From eddc0e0c74491dc3ed14c51ea17b8d5b76b51bd5 Mon Sep 17 00:00:00 2001
From: Matthew Honnibal <honnibal+gh@gmail.com>
Date: Mon, 7 May 2018 15:52:47 +0200
Subject: [PATCH] Set gold.sent_starts in ud_train

---
 spacy/cli/ud_train.py | 11 ++++++++++-
 1 file changed, 10 insertions(+), 1 deletion(-)

diff --git a/spacy/cli/ud_train.py b/spacy/cli/ud_train.py
index 86fdabca4..7048d748b 100644
--- a/spacy/cli/ud_train.py
+++ b/spacy/cli/ud_train.py
@@ -124,13 +124,16 @@ def read_conllu(file_):
     return docs
 
 
-def _make_gold(nlp, text, sent_annots):
+def _make_gold(nlp, text, sent_annots, drop_deps=0.0):
     # Flatten the conll annotations, and adjust the head indices
     flat = defaultdict(list)
+    sent_starts = []
     for sent in sent_annots:
         flat['heads'].extend(len(flat['words'])+head for head in sent['heads'])
         for field in ['words', 'tags', 'deps', 'entities', 'spaces']:
             flat[field].extend(sent[field])
+        sent_starts.append(True)
+        sent_starts.extend([False] * (len(sent['words'])-1))

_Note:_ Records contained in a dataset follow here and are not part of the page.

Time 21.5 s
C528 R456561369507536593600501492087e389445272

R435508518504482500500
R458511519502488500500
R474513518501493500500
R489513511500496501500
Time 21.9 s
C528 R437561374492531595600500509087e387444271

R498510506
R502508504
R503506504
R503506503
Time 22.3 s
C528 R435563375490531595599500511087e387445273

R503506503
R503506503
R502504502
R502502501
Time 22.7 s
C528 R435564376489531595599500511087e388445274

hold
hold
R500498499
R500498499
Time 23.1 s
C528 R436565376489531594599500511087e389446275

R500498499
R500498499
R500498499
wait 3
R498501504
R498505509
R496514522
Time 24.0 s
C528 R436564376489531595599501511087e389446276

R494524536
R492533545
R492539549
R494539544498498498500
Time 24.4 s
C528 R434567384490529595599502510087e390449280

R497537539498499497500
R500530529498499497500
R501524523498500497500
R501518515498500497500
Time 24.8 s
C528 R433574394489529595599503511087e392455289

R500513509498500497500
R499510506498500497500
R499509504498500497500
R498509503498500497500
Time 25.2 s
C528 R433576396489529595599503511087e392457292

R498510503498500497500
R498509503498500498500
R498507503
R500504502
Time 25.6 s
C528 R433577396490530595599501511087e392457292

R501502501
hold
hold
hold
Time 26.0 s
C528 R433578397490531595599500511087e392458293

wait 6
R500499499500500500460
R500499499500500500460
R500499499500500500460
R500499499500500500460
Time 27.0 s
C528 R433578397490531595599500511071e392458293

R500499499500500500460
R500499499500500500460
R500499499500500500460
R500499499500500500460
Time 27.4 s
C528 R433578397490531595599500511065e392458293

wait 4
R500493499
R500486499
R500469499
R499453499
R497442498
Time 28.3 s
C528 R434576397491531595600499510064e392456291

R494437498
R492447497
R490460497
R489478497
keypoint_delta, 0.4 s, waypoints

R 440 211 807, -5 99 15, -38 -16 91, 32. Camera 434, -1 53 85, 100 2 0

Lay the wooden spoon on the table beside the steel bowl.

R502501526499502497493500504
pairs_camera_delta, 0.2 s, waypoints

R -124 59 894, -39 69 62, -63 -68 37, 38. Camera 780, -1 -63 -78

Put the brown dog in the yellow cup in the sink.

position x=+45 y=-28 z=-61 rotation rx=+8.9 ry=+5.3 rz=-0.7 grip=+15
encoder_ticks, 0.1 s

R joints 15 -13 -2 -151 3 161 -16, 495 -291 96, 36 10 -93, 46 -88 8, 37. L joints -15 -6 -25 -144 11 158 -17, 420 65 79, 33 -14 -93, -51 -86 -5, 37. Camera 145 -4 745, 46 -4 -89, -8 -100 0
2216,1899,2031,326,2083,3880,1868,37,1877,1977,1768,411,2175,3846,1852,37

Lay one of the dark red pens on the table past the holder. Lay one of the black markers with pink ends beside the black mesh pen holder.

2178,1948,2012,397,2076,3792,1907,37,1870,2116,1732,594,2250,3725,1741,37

     # Construct text if necessary
     assert len(flat['words']) == len(flat['spaces'])
     if text is None:
@@ -138,6 +141,12 @@ def _make_gold(nlp, text, sent_annots):
     doc = nlp.make_doc(text)
     flat.pop('spaces')
     gold = GoldParse(doc, **flat)
+    gold.sent_starts = sent_starts
+    for i in range(len(gold.heads)):
+        if random.random() < drop_deps:
+            gold.heads[i] = None
+            gold.labels[i] = None
+
     return doc, gold
 
 #############################